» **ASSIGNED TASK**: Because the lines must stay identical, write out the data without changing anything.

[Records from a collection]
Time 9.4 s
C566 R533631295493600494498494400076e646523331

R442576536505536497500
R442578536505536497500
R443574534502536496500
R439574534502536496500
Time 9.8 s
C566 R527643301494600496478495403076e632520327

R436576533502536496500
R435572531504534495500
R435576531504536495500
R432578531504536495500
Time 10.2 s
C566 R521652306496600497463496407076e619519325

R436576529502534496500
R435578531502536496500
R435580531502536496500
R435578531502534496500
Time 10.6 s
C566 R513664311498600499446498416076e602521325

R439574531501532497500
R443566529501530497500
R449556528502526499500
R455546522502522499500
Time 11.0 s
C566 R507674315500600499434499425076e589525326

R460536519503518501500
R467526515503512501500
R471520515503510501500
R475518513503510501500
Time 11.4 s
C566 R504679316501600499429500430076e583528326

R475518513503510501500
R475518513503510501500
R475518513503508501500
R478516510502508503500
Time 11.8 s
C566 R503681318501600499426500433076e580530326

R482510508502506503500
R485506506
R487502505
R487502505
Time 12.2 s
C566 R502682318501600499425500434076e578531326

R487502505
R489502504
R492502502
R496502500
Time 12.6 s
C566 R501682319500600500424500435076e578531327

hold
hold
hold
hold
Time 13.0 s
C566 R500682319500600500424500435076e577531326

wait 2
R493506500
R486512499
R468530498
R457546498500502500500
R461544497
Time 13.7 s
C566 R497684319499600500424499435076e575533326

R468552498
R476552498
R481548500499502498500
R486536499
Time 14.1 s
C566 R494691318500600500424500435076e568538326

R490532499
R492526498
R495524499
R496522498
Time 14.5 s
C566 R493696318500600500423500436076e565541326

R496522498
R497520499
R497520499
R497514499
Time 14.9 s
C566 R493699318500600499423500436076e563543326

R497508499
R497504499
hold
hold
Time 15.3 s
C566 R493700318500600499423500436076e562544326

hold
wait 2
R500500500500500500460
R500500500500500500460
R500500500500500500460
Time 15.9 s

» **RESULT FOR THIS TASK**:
Time 9.4 s
C566 R533631295493600494498494400076e646523331

R442576536505536497500
R442578536505536497500
R443574534502536496500
R439574534502536496500
Time 9.8 s
C566 R527643301494600496478495403076e632520327

R436576533502536496500
R435572531504534495500
R435576531504536495500
R432578531504536495500
Time 10.2 s
C566 R521652306496600497463496407076e619519325

R436576529502534496500
R435578531502536496500
R435580531502536496500
R435578531502534496500
Time 10.6 s
C566 R513664311498600499446498416076e602521325

R439574531501532497500
R443566529501530497500
R449556528502526499500
R455546522502522499500
Time 11.0 s
C566 R507674315500600499434499425076e589525326

R460536519503518501500
R467526515503512501500
R471520515503510501500
R475518513503510501500
Time 11.4 s
C566 R504679316501600499429500430076e583528326

R475518513503510501500
R475518513503510501500
R475518513503508501500
R478516510502508503500
Time 11.8 s
C566 R503681318501600499426500433076e580530326

R482510508502506503500
R485506506
R487502505
R487502505
Time 12.2 s
C566 R502682318501600499425500434076e578531326

R487502505
R489502504
R492502502
R496502500
Time 12.6 s
C566 R501682319500600500424500435076e578531327

hold
hold
hold
hold
Time 13.0 s
C566 R500682319500600500424500435076e577531326

wait 2
R493506500
R486512499
R468530498
R457546498500502500500
R461544497
Time 13.7 s
C566 R497684319499600500424499435076e575533326

R468552498
R476552498
R481548500499502498500
R486536499
Time 14.1 s
C566 R494691318500600500424500435076e568538326

R490532499
R492526498
R495524499
R496522498
Time 14.5 s
C566 R493696318500600500423500436076e565541326

R496522498
R497520499
R497520499
R497514499
Time 14.9 s
C566 R493699318500600499423500436076e563543326

R497508499
R497504499
hold
hold
Time 15.3 s
C566 R493700318500600499423500436076e562544326

hold
wait 2
R500500500500500500460
R500500500500500500460
R500500500500500500460
Time 15.9 s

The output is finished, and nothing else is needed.